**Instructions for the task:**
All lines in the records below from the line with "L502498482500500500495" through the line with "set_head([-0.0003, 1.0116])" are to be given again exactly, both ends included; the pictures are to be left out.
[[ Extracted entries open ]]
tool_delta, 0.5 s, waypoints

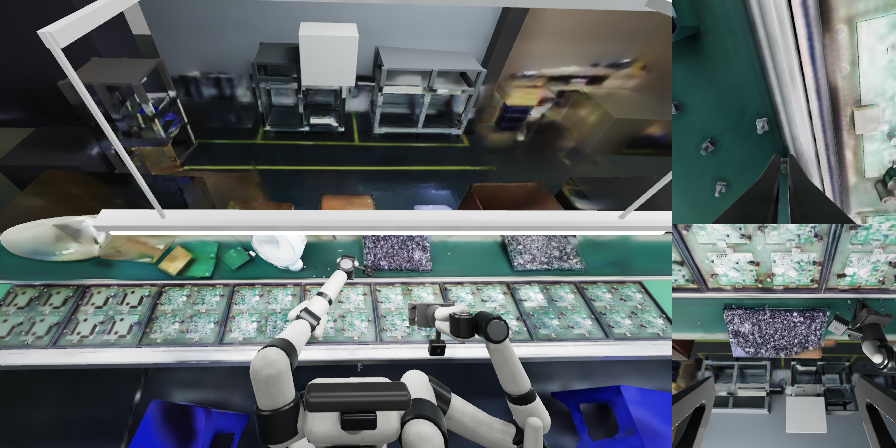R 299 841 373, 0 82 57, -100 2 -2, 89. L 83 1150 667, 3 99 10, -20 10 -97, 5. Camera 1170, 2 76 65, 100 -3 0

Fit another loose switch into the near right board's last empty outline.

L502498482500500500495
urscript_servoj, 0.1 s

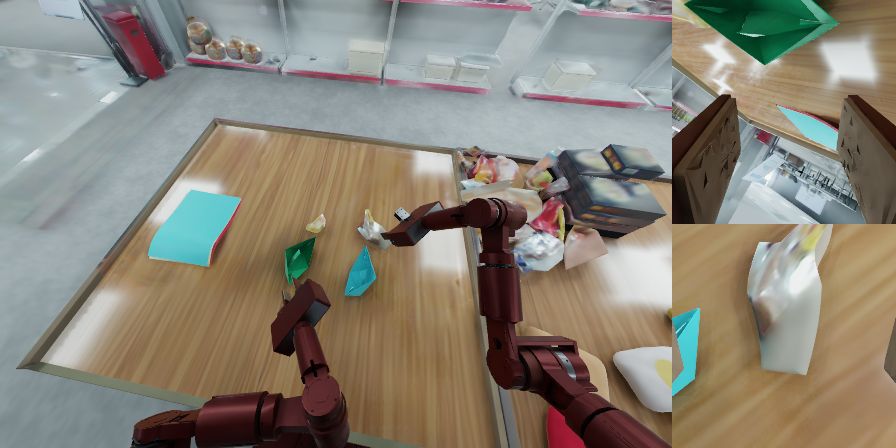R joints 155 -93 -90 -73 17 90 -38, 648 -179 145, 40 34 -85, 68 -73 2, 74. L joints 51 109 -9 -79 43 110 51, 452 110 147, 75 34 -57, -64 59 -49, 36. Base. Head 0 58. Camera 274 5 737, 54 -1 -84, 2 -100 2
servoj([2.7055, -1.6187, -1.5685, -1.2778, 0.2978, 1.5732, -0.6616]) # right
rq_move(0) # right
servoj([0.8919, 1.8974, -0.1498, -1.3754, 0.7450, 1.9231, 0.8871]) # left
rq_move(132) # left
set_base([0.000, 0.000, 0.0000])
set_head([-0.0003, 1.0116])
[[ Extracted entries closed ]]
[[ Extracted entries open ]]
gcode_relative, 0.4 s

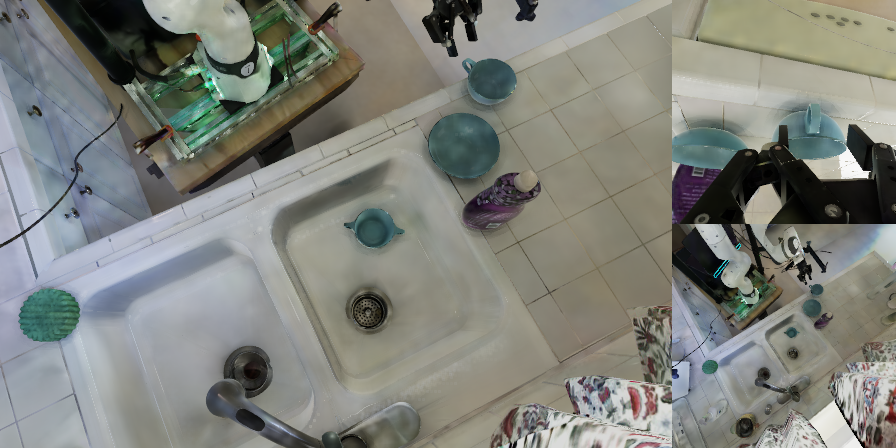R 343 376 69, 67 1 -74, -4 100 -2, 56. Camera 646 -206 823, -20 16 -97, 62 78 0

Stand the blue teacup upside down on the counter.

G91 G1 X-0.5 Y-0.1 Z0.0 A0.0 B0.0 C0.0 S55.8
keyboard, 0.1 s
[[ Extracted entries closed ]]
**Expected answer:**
L502498482500500500495
urscript_servoj, 0.1 s

R joints 155 -93 -90 -73 17 90 -38, 648 -179 145, 40 34 -85, 68 -73 2, 74. L joints 51 109 -9 -79 43 110 51, 452 110 147, 75 34 -57, -64 59 -49, 36. Base. Head 0 58. Camera 274 5 737, 54 -1 -84, 2 -100 2
servoj([2.7055, -1.6187, -1.5685, -1.2778, 0.2978, 1.5732, -0.6616]) # right
rq_move(0) # right
servoj([0.8919, 1.8974, -0.1498, -1.3754, 0.7450, 1.9231, 0.8871]) # left
rq_move(132) # left
set_base([0.000, 0.000, 0.0000])
set_head([-0.0003, 1.0116])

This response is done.